A shade of a smile grazed his lips as he fanned through the pages, but Mateo slammed the cover shut when Este tried again to glance over the book’s head. “Este Logano, I could kiss you right now.”

“You could?” she stammered.

He leaned down so that they were eye to eye, and Este didn’t dare breathe. “But I’m sure Ives will be up here soon. If I were you, I’d make a run for it.”

Este heard it, then, over the adrenaline swirling in her head—the click of high heels echoing from the staircase chamber. Quick, purposeful, and definitely bad news. “We have to get out of here.”

But she quickly realized there was no we anymore. Mateo had vanished.

“Mateo?” she called.

Este’s voice tapered off, answered only by the pearly moonshine, the night silence. Her hummingbird heartbeat pulsed in her ears. He’d used her, and he’d disappeared around the corner cabinet as if he’d never been here at all. Probably jumped into the elevator he’d conveniently deemed unusable on their way up.

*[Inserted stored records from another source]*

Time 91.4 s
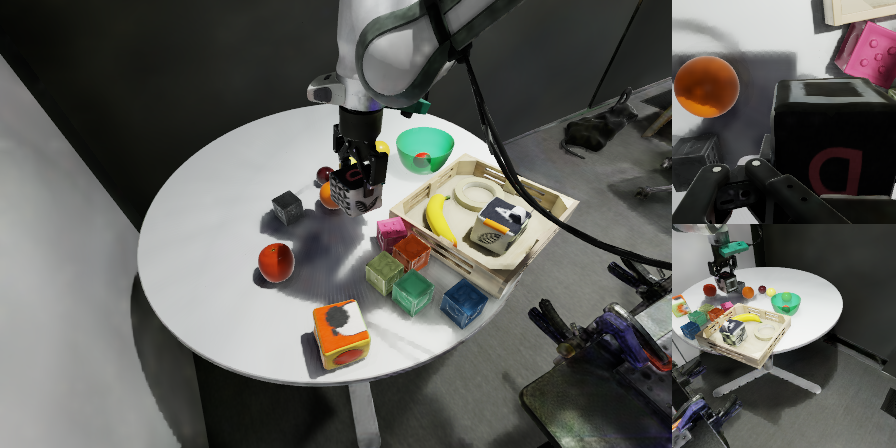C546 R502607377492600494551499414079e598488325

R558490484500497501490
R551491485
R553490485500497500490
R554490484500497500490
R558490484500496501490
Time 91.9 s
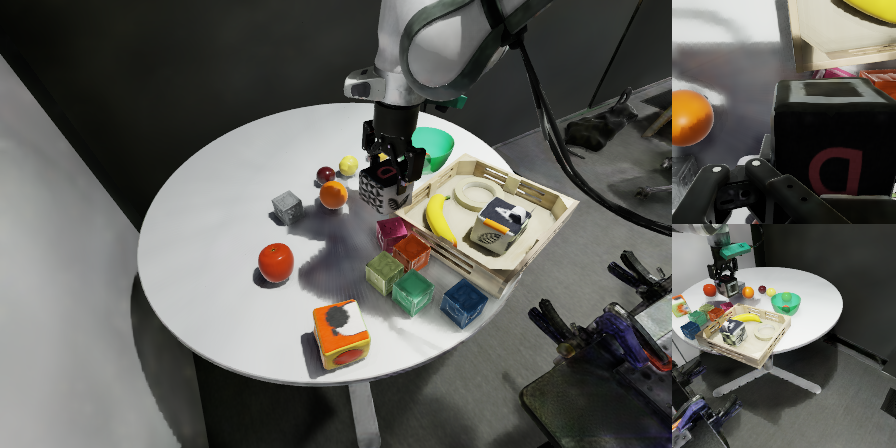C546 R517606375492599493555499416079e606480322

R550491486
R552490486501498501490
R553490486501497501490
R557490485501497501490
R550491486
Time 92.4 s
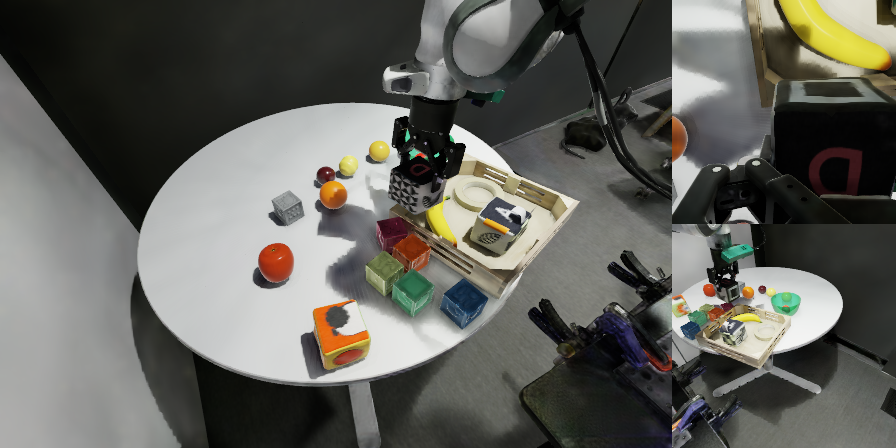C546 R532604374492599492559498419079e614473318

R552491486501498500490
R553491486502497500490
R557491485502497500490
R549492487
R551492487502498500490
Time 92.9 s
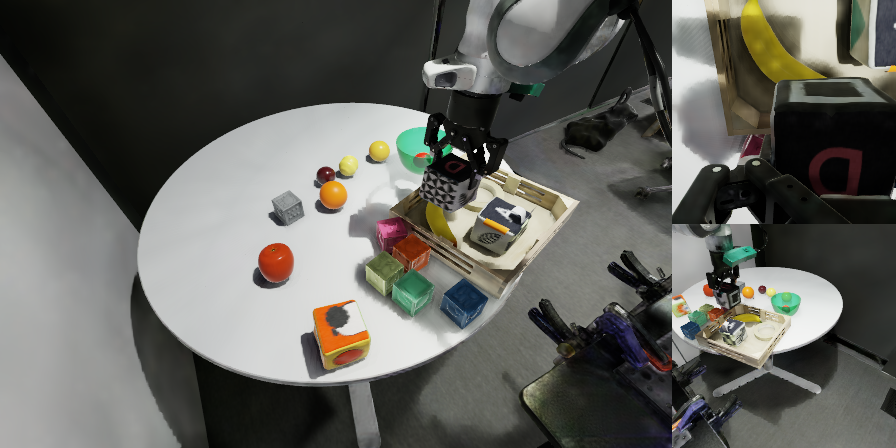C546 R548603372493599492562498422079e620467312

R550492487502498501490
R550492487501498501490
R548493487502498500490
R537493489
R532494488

She whispered his name again. No use. Tiptoeing to the end of the aisle, the only trace he’d been here at all was an oxford footprint in the dust. The shelves wove together, labyrinthian, and she couldn’t find him in them. Este’s fingernails carved divots into the soft of her palm.

She needed to find the elevator—and fast. Without it, there was only one way out, and she’d never make it back downstairs without getting caught.

Panic roiled in her stomach, acid burning up her throat as the head librarian turned the corner in long, lithe strides. Este’s hands were slicked with dust and sticky with sap, the spire key hung around her neck, and the case swung open on uneven hinges, The Book of Fades missing.

She was totally and completely screwed.

Ives rested both hands on her narrow hips, and a slice of moonlight illuminated half her face—her pointed cheekbones, her red-painted lips. With a flash of white teeth, she said, “Este Logano. I should’ve known it would be you.”